Several specimens have been preserved of her compositions about this time, which indicate a very remarkable amount of acquirement. Various passages have have been quoted by her biographers with perhaps more of admiration than they merit. They were received by her contemporaries with the most unbounded and hyperbolical applause; and the modern narrators of her career seem to have taken the tone of the high–flown eulogies of these productions which they have found on record. But in reading things of this kind, of Cisalpine production, much allowance must always be made for the prevalent habit of undiscriminating and exaggerated laudation, arising from the ever–present influence of municipal rivalry. The "nul aura de l'esprit, hors nous et nos amis," principle was always at work. To a Ferrara man, Olympia was our Olympia,—"gloria Ferraræ; patriæ decus," &c., and was to be made the most of accordingly. But, secondly, still more allowance must be made for the strong tendency of the literary culture of that period in Italy to regard the form rather than the matter. Artistic love for the beauties of language leads the literary world of Italy, even at the present day, to attach an undue measure of importance to diction and style, at the expense of subject–matter. And at the flood–tide of the classical mania of the sixteenth century, correctness of classic phraseology, and perfection of mimicry of the ancients, was the alpha and omega of excellence.
And in these respects the writings of Olympia are truly remarkable. The amount of acquaintance with the classics then most in vogue, the familiarity with their modes of thinking, and the mastery of their language, attained by a girl of from fourteen to sixteen, are really astonishing. Thus we have an essay on Mutius Scævola in Greek; a defence of Cicero against some of his detractors; and, more remarkable still, lectures (!) on the paradoxes of that author.
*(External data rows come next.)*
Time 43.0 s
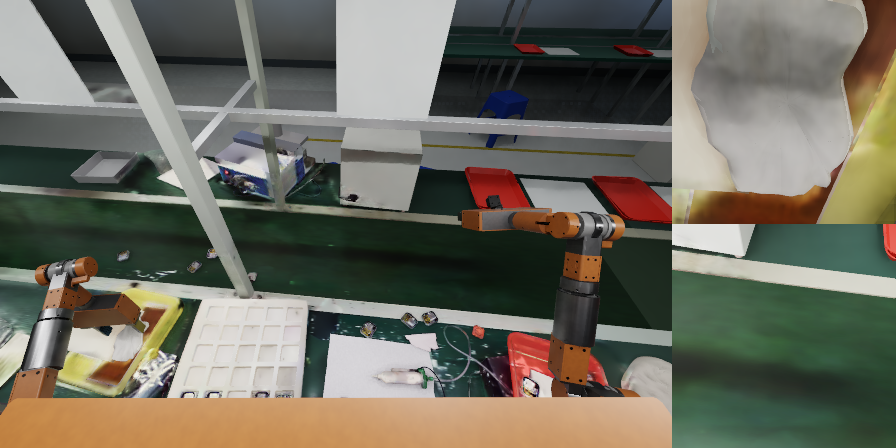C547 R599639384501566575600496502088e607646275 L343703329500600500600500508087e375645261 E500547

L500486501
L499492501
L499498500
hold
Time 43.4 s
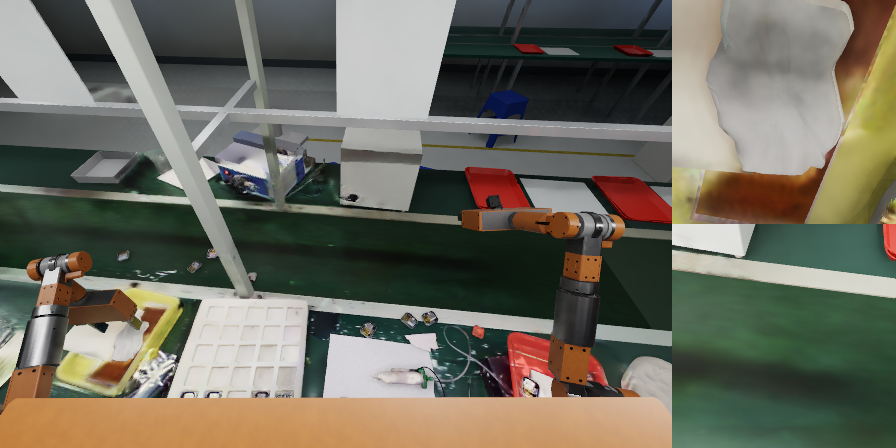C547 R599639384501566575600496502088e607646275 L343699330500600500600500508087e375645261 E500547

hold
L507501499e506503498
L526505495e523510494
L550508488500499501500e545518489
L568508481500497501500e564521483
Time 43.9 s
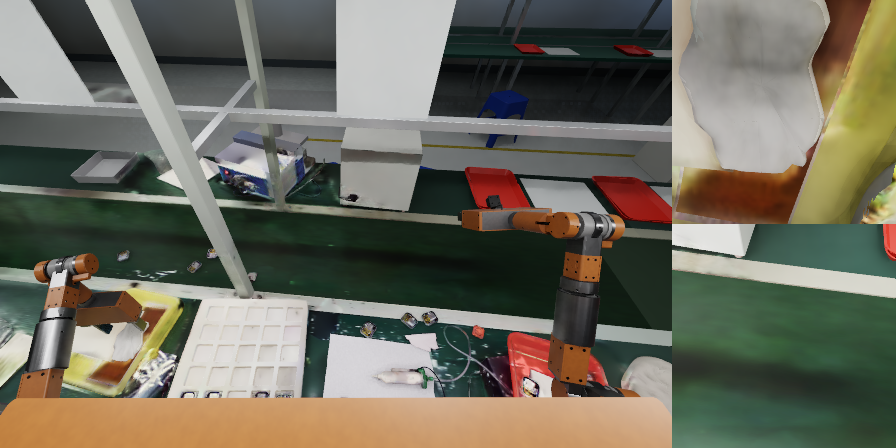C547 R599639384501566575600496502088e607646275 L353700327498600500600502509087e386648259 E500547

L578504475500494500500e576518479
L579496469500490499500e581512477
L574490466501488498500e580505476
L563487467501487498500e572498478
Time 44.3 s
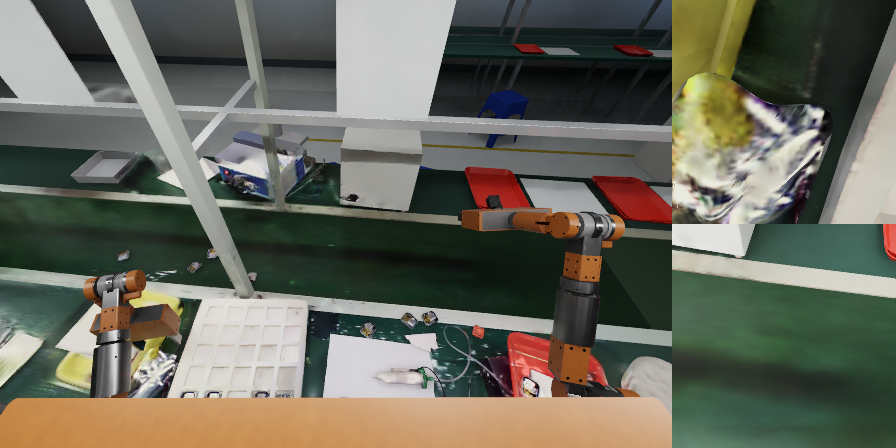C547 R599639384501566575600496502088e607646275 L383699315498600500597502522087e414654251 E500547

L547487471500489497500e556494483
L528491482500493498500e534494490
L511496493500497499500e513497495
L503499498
Of the whole picture, such as we are able to realise it, of this bright and beautiful Olympia, ambitious of praise, triumphant, full of fervid poetic enthusiasm, and love of the beautiful, enchanting all eyes, and charming all ears,—approaching, one may fancy, in social position, some Siddons or Mars more nearly than any other existence known to our times; of the whole picture, these public lectures, or declamations, seem to our notions the strangest feature. Let the inmates of our "Establishments," "Colleges," "Academies," of the most finished and "finishing" category, picture to themselves a young lady of sixteen called on to lecture before an audience, composed of all the court circle, and most learned Dons of Ferrara, on the Paradoxes of Cicero!—improvising her declamation, too, in Latin and Greek, if we may believe her friend Curio, writing many years afterwards, with the enthusiastic admiration of these exhibitions still strong within him.
"Then," writes he, "we used to hear her declaiming in Latin, improvising in Greek, explaining the paradoxes of the greatest orators, and answering to all the questions addressed to her."[56]